The Consul speakethWe're going to eventually have a new bookstore system — I already have it on reenactor.Net, but it's not mobile, so when I have time, it will come here. Anyway, what that means is that I am not going to add a lot more of these books manually. And alas, IF you have the ad-blocker program installed, you won't see many of them, as amazon's code for books and widgets (which we are going away from and using straight links), uses "iframes" and as such, ad-blocker just strips them out.

Sorry to be so rude, but we try to make this site and information as great as we can for our visitors. We have a few ads and we try to make them unobtrusive, but when you use ad-blocker, it hurts the site. We don't make the crazy money you'd expect, so this pittance is needed to keep the site going. Anyway, it detracts from the site... We post a lot of books and things that we think our visitors will find interesting and it not only strips out the ads, it strips out the books. Not cool. If you have ad-blocker, please hit the little "stop sign" button and tell it to allow ads on We don't want to have to add code to block browsers with this software :-o

Here, we've found some interesting musical selections BASED on Roman and ancient music (or what people think it might sound like). Alas, no real notational music has come down through the ages and so any attempt at Roman music is just a guess. These offerings, are however, good to listen to and will give one the flavour of ancient times.

Synaulia - Music from Ancient Rome, Vol. 1: Wind Instruments

This CD is a wonderful collection of music for wind instruments from ancient Rome's imperial period played on accurate replicas of various Roman instruments. This is a great buy for anyone interested in ancient music or the study of ancient Rome.
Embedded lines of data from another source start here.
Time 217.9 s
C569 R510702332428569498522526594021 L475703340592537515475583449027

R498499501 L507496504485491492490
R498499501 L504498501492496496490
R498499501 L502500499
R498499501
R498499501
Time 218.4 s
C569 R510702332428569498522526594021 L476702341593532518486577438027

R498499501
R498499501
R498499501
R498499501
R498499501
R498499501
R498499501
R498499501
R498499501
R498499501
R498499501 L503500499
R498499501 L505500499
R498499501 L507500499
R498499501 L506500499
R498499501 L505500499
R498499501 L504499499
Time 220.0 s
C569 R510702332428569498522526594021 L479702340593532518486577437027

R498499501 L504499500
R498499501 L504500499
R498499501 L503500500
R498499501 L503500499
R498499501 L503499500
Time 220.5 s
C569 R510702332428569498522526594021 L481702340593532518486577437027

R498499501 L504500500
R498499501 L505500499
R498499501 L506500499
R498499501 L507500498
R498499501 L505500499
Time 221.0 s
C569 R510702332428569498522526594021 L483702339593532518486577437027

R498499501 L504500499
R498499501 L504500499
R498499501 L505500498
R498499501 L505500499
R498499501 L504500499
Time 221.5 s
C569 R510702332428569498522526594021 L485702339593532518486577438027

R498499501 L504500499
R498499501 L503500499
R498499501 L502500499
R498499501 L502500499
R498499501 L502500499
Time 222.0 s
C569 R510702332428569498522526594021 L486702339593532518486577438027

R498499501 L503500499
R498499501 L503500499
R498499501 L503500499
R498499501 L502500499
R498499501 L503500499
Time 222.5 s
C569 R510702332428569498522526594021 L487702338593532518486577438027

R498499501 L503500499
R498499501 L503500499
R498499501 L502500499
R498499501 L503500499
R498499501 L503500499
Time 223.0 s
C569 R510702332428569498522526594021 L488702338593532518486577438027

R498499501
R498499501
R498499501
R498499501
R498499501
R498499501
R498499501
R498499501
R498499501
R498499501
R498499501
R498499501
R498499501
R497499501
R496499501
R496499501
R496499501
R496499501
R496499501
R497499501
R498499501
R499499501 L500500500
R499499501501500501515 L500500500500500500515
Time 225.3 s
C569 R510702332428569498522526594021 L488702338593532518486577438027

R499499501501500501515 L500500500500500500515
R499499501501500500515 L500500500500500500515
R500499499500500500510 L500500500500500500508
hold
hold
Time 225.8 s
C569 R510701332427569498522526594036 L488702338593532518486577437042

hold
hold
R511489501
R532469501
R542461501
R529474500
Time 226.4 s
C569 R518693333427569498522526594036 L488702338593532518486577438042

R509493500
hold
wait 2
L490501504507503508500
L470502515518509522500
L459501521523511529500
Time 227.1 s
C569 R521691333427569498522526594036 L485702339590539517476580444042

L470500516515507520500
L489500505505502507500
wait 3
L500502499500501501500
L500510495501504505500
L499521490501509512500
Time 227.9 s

There are unfortunately few direct sources on the composition of Roman music. Most of the work in this CD is a recreation of what the music would probably have sounded like based on the range of the instruments, various classical sources, and anthropological studies of present Mediterranean cultures. Some people (on Amazon) get really butt-hurt that the music is not the direct product of Roman sheet music. 2000 years... it's not around anymore. Anyway, although there may be certain inaccuracies in the recomposition of such music, the number of different scholars who participated in producing this work from various disciplines, probably makes such inaccuracies rather slim. Furthermore, since there is no direct source for such music nor is it likely that we will ever uncover any, it's better to have this than nothing at all. The music is primarily brass and percussion but it also has string accompaniments for certain pieces. The music is charming and makes one feel as if they are reclining on their sofas, eating dates, and drinking wine in praise of Baccus. The package makes this CD worth every penny as it has a very detailed synopsis of all the instruments, the works themselves, and the work that was involved in this music: the pamphlet is also filled with photographs and drawings of the instruments as well as various Roman frescoes from Pompey depicting Roman social life and the instruments in question.

This is a great contribution to the study of antiquity and a valuable tool for teachers of ancient music, antiquity, or anthropology. This also a great buy for anyone who has broad interests in music and its development. For what you get with this CD it's a steal.

Music from Ancient Rome, Vol. 2: String Instruments Book

This CD is an exploration of ancient Roman music utilizing what is known by scholars and putting this knowledge into a performance practice. The CD is presented in the form of a booklet (with a nice cover taken from one of the frescos in the Villa of Mysteries) of 33 pages that provides an excellent introduction to origins of music and the instruments that are being played in these recordings. The booklet is nicely illustrated with photographs of the instruments played in these recordings and depictions of them in ancient sculpture and paintings.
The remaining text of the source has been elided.